Protein Structure-informed Molecular Fragment Replacement with InteractionDB
Giulio Mattedi, Andrew Potterton and Yi Mok
BenevolentAI, 4-8 Maple St, Bloomsbury, London W1T 5HD
Matched molecular pair analysis (MMPA) is a well-established approach to generate novel compound ideas in a knowledge-based fashion. By learning medicinal chemistry modifications and their effect on an endpoint from a set of related molecules, molecular transformations are applied to optimise input molecules [1,2].
While MMPA has been successfully used for a wide range of applications, from improving ADMET profile to enhancing on-target potency [3,4], generation of rule sets often involves averaging over multiple distinct molecular series and binding modes. This can result in transformations that are incompatible with the binding mode of the molecules of interest in the target protein structure.
Here we report the development of InteractionDB, a protein structure-informed molecular replacement tool. InteractionDB focuses on transformations that are expected to retain an interaction with a specific residue in the binding site of the target protein. Through mining protein-ligand contacts across PDB data for the target protein family using Arpeggio , ligand molecular fragments engaging the residues of interest in related proteins are identified as replacements to optimise input molecules.

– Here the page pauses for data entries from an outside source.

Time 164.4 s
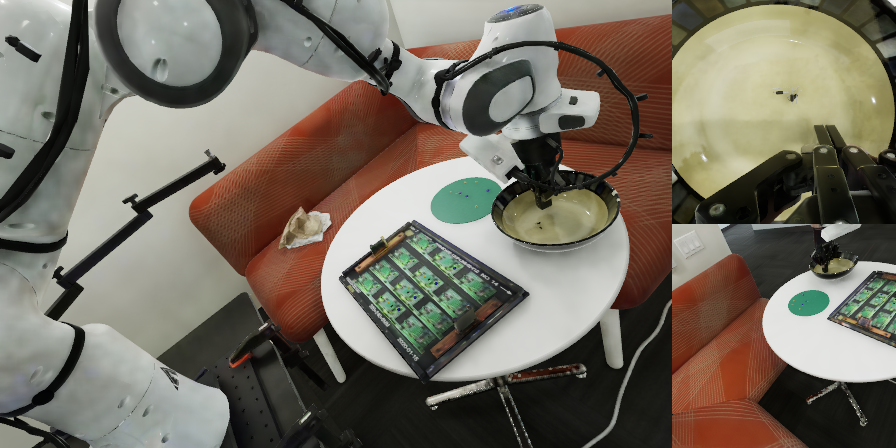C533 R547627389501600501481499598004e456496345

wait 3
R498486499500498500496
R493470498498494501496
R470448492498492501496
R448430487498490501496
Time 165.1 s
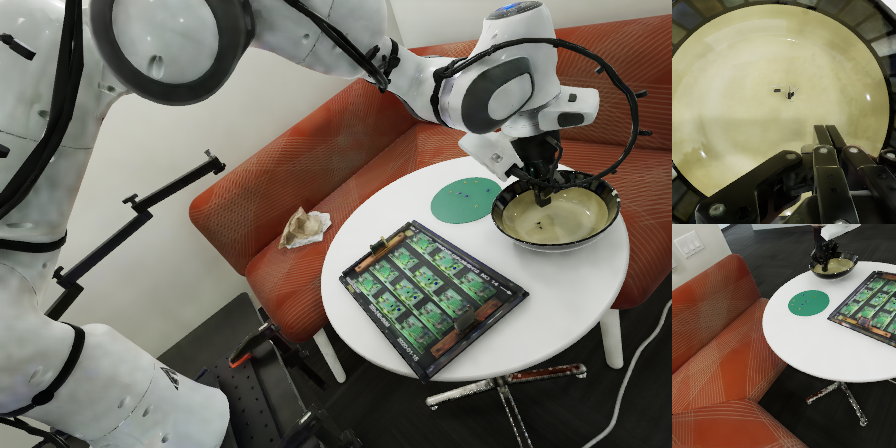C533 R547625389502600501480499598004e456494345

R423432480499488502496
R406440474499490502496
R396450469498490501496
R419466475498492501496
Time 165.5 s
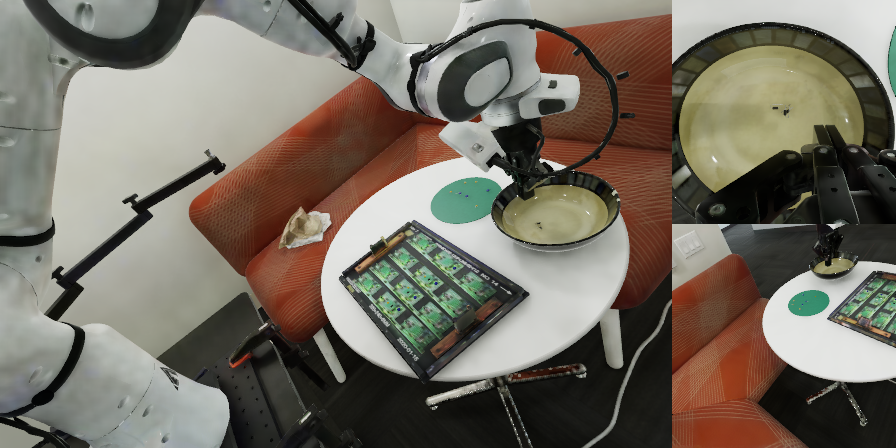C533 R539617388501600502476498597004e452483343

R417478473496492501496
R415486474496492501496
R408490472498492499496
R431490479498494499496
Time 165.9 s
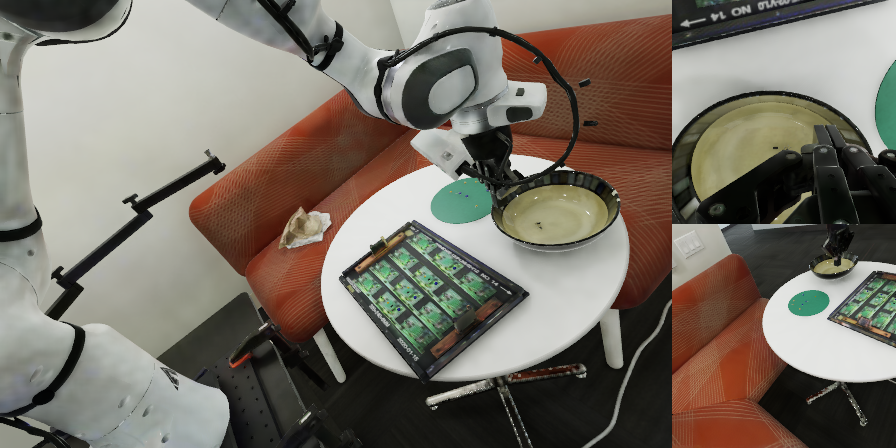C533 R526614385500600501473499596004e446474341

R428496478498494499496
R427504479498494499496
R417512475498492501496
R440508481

Structurally equivalent residues are tracked across the target family using multiple sequence alignments from published literature, accounting for gaps and shifts in the sequences. The tool therefore can identify molecular fragments that have been experimentally demonstrated to engage residues that are aligned to those in the binding site of interest. Identified replacement fragments are then ranked according to their similarity to the fragment in the input molecule.

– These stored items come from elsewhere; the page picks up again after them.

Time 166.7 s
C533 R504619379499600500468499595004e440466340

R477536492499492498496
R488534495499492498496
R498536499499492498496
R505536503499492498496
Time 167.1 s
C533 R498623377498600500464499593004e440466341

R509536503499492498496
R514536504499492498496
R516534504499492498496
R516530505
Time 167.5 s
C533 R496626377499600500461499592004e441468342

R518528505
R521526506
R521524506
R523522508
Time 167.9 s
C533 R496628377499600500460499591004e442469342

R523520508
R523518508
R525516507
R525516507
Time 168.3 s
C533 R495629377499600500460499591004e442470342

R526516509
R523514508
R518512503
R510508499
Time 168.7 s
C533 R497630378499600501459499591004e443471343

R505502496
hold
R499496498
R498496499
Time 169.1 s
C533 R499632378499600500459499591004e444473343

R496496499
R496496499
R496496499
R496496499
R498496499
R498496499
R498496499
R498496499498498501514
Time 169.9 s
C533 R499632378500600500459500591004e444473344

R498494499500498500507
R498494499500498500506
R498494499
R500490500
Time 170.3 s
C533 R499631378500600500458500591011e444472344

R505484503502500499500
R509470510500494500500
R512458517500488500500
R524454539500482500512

Structural data was mined for target protein families including human kinases and phosphodiesterases. Using published medicinal chemistry series reported in the literature, we demonstrate that InteractionDB can replicate molecular replacements that were successfully applied in series optimisation.
In this work we show that incorporating protein structural information in molecular replacements is a useful strategy for generating molecular design ideas that can account for compatibility within the binding site of the target protein.